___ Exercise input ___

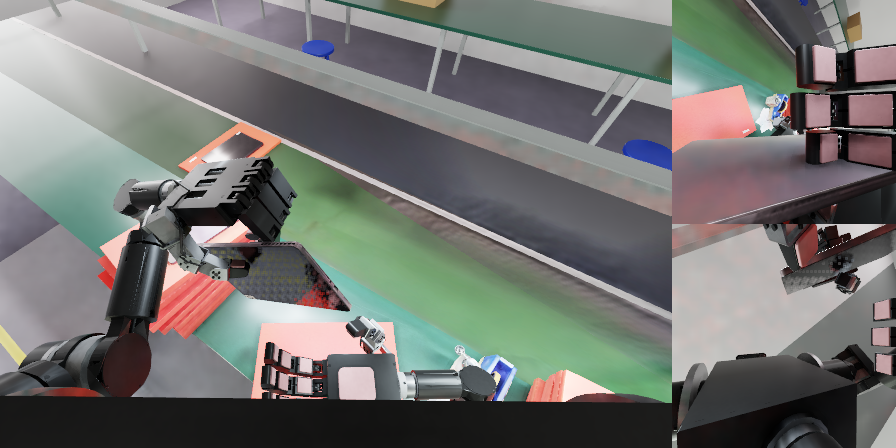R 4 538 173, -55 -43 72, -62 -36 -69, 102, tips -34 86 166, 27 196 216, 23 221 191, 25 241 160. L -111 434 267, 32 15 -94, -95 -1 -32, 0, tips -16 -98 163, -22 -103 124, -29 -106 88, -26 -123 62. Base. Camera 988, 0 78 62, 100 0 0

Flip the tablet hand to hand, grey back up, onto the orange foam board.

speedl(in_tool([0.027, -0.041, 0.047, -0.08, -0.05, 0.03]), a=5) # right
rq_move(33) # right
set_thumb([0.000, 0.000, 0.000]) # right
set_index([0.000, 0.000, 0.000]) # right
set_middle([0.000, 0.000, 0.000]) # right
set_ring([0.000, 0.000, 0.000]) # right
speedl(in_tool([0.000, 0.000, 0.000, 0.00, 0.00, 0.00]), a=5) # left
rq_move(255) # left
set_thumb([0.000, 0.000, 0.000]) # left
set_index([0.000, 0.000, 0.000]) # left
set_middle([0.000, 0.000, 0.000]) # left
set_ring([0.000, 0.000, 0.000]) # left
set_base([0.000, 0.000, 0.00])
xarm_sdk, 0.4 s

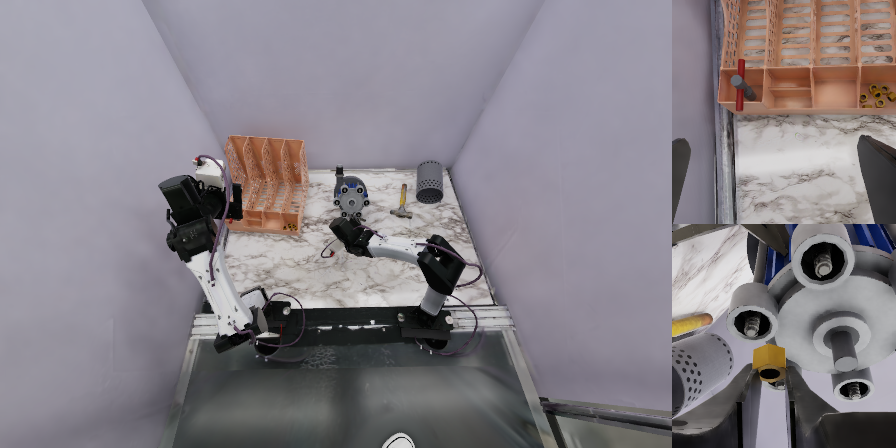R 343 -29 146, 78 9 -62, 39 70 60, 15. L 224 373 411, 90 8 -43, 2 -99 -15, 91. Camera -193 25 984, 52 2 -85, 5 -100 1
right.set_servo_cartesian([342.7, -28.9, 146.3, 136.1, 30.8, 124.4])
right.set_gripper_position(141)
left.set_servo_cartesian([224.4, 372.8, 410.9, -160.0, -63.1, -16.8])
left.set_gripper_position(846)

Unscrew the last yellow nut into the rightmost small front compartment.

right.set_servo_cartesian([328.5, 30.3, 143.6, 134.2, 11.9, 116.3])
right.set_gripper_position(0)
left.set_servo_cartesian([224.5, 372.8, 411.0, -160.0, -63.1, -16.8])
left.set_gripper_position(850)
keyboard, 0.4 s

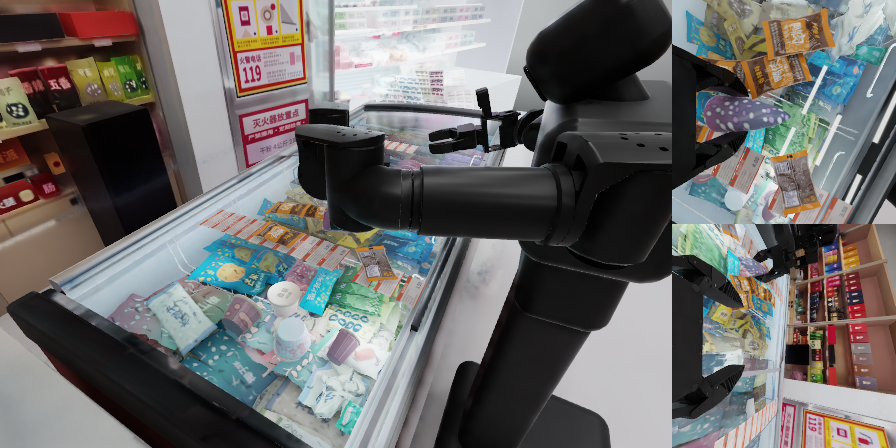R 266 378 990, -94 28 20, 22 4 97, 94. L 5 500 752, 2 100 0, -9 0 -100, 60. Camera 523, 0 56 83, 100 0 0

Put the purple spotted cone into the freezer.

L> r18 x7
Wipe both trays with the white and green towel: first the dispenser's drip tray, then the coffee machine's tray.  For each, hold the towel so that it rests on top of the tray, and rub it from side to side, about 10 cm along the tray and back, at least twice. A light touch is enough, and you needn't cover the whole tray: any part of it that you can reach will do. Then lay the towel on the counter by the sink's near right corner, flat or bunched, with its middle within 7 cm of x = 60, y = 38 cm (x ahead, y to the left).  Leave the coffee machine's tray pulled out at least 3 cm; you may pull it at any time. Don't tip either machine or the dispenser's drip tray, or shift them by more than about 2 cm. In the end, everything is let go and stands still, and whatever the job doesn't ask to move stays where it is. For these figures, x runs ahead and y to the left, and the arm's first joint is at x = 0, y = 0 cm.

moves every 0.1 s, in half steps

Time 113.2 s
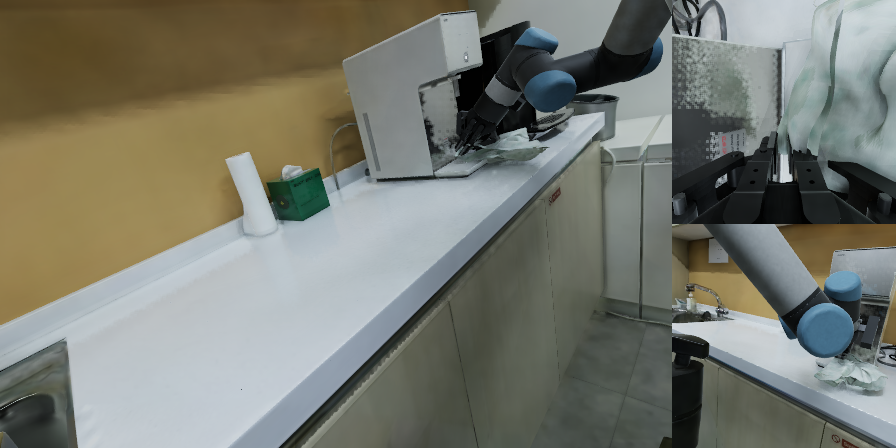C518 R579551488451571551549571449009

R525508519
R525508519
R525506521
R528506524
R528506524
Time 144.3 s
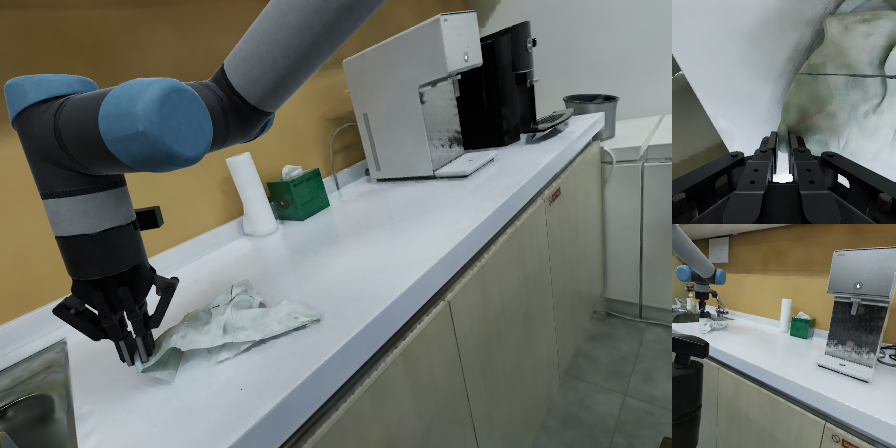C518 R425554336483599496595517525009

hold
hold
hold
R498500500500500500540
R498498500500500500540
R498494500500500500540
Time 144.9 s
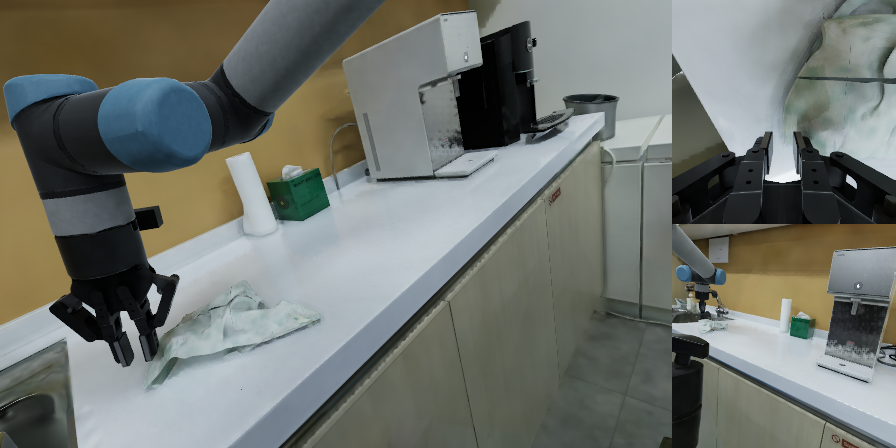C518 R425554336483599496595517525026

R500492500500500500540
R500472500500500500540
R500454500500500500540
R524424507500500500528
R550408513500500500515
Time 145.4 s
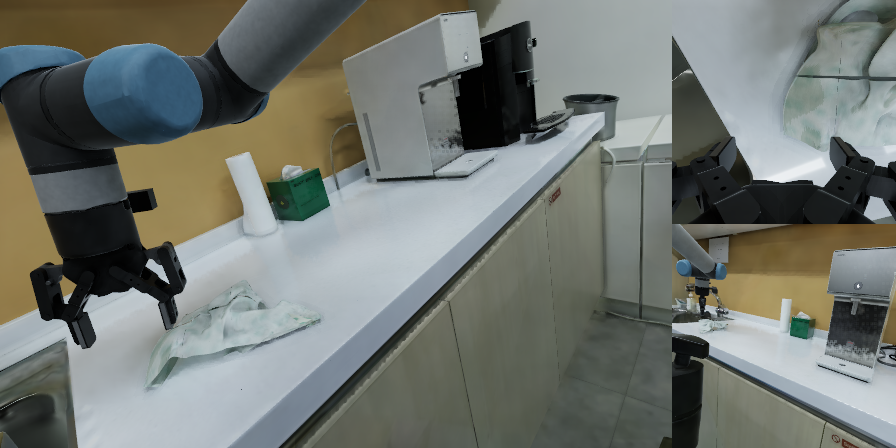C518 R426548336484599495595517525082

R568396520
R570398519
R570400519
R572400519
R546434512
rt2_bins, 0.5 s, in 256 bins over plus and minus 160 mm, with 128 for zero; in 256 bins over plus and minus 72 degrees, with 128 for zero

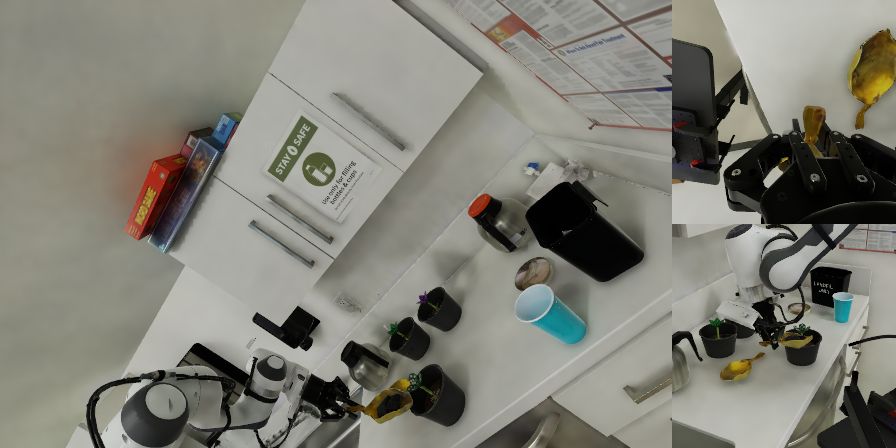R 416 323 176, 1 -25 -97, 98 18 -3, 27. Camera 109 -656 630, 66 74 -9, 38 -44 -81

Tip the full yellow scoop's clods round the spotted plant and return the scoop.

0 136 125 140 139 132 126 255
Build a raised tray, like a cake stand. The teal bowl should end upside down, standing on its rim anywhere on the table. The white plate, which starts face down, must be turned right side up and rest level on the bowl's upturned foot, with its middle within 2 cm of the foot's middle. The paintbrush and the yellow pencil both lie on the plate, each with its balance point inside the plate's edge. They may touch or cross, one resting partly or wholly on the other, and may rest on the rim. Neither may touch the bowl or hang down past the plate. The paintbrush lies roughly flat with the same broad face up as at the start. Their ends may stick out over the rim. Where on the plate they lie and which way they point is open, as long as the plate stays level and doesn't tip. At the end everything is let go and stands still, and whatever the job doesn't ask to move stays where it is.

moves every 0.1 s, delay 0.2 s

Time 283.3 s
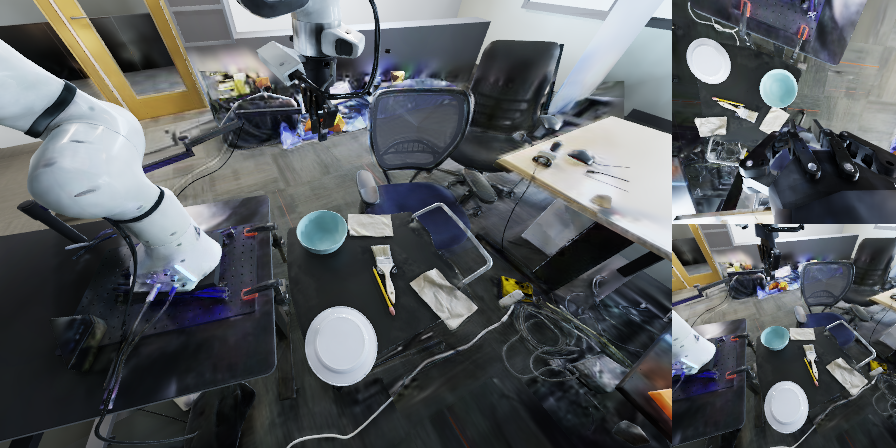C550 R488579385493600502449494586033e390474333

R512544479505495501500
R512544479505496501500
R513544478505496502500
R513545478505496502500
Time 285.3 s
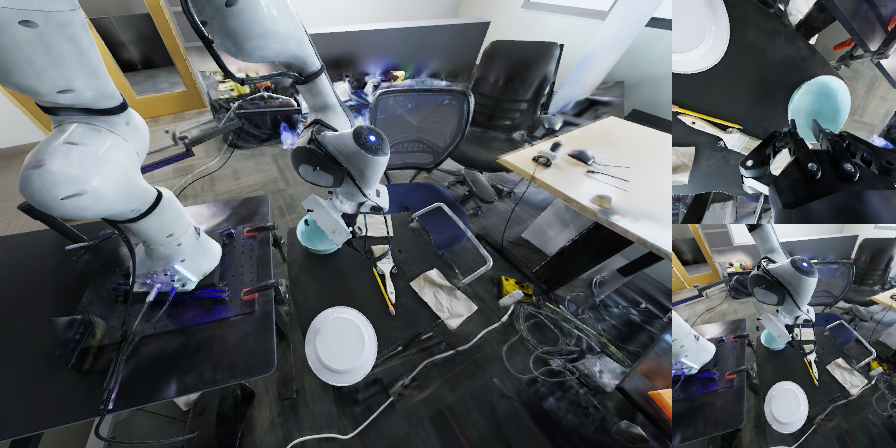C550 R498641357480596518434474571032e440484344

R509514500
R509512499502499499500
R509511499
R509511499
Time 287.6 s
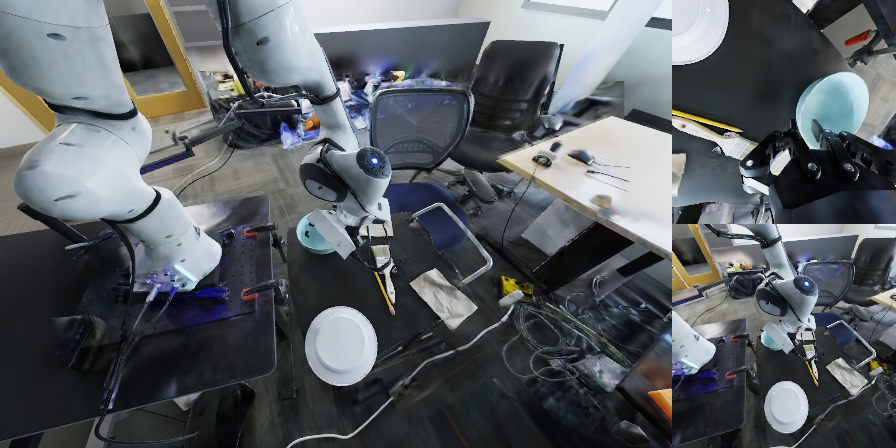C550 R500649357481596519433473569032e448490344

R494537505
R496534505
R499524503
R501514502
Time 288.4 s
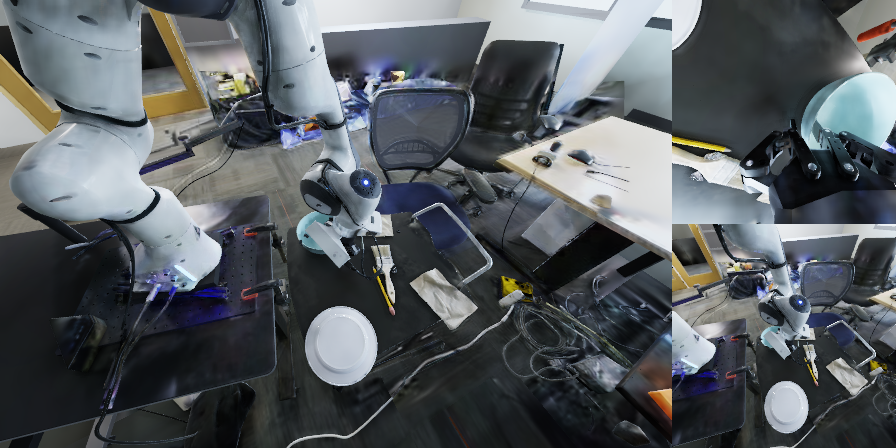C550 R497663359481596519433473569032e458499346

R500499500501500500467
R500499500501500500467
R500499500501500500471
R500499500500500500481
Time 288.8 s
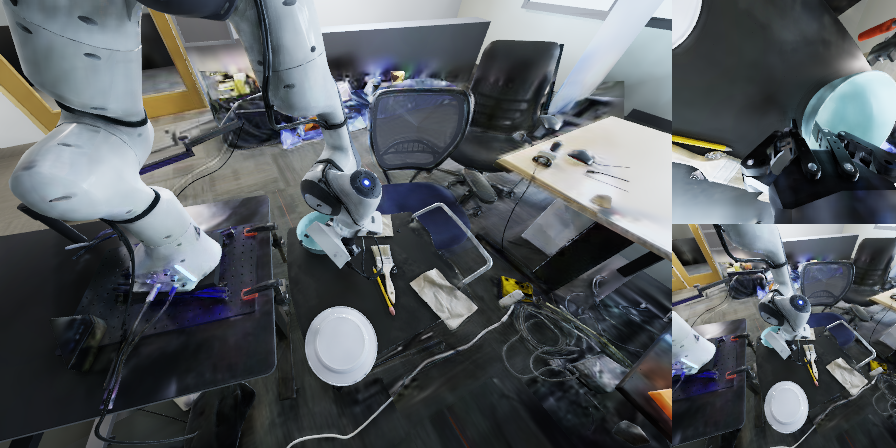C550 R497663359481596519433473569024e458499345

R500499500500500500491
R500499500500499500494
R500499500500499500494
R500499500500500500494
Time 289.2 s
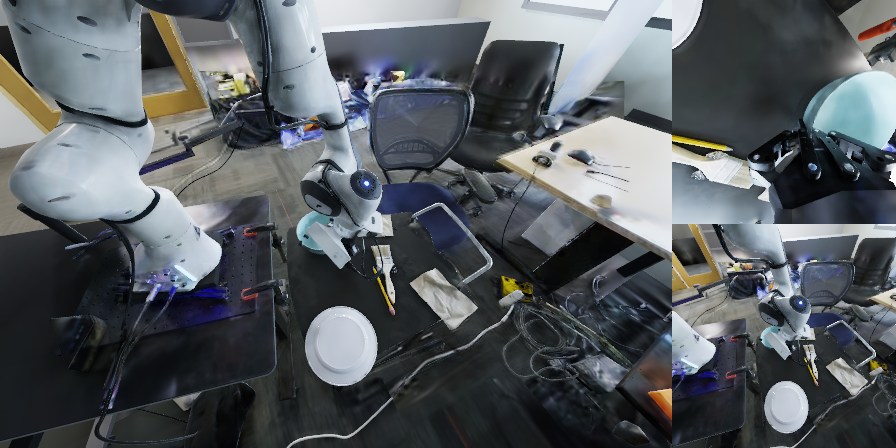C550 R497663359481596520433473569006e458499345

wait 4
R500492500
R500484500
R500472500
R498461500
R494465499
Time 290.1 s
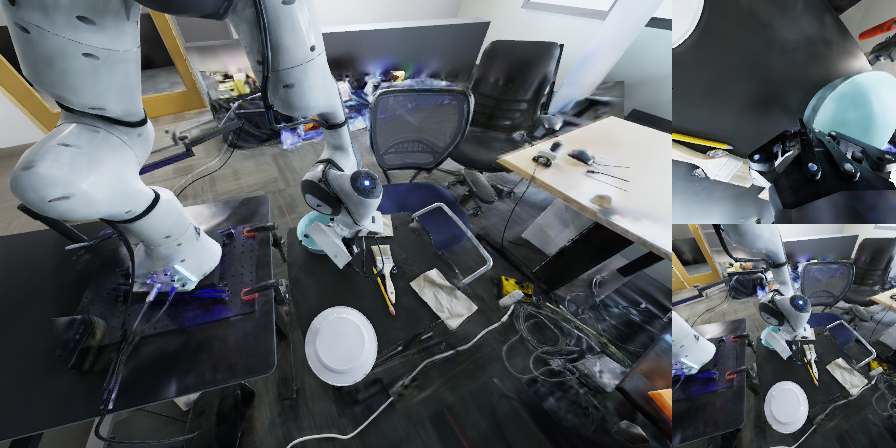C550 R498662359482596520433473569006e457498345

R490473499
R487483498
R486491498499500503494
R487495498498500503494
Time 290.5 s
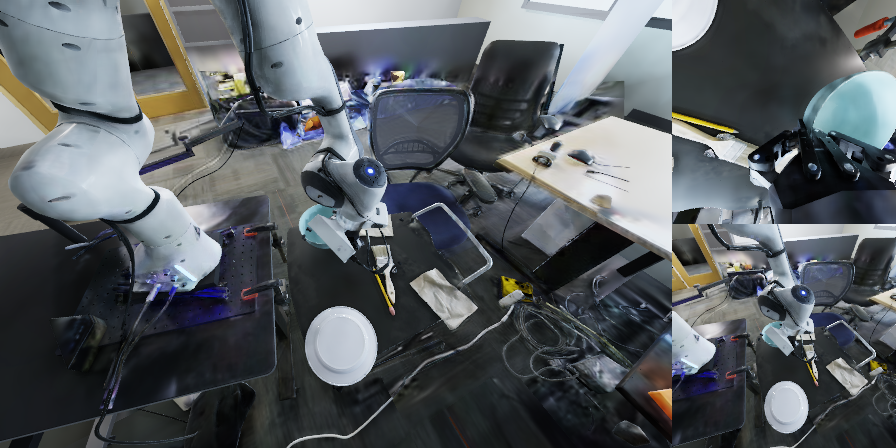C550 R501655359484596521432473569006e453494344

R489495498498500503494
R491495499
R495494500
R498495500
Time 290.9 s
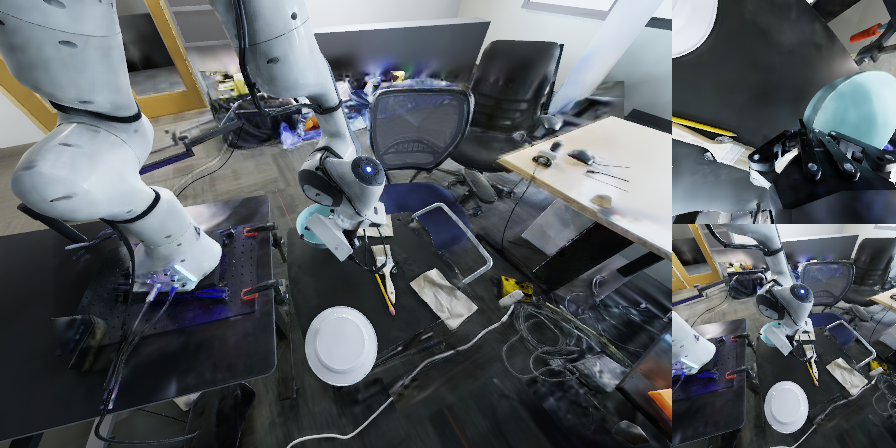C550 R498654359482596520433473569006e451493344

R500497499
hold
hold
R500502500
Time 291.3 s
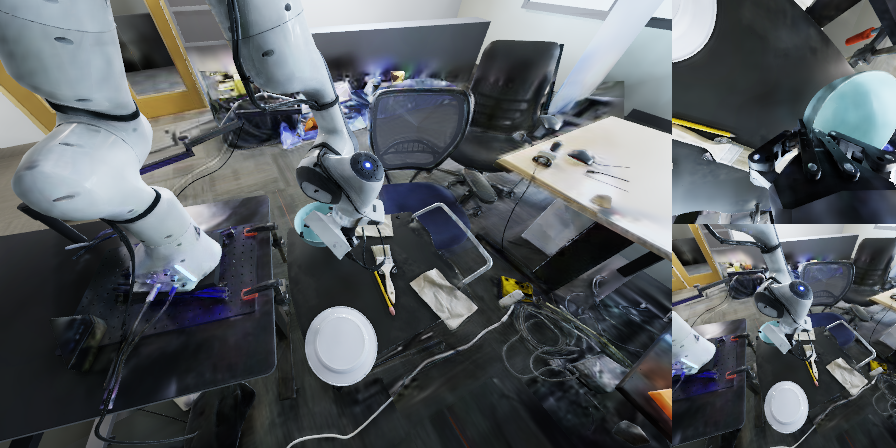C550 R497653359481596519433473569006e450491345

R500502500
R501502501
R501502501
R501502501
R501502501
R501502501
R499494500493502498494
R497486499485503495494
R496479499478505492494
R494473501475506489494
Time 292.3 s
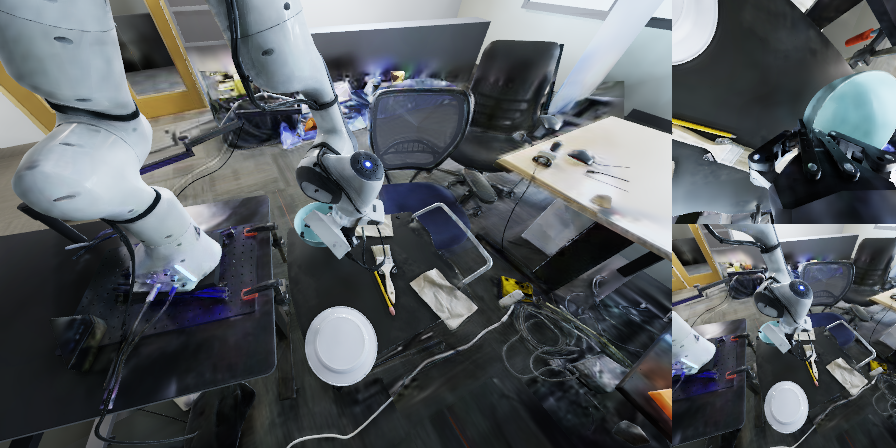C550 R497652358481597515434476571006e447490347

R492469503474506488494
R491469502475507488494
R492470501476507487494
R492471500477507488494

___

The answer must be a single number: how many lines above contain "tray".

2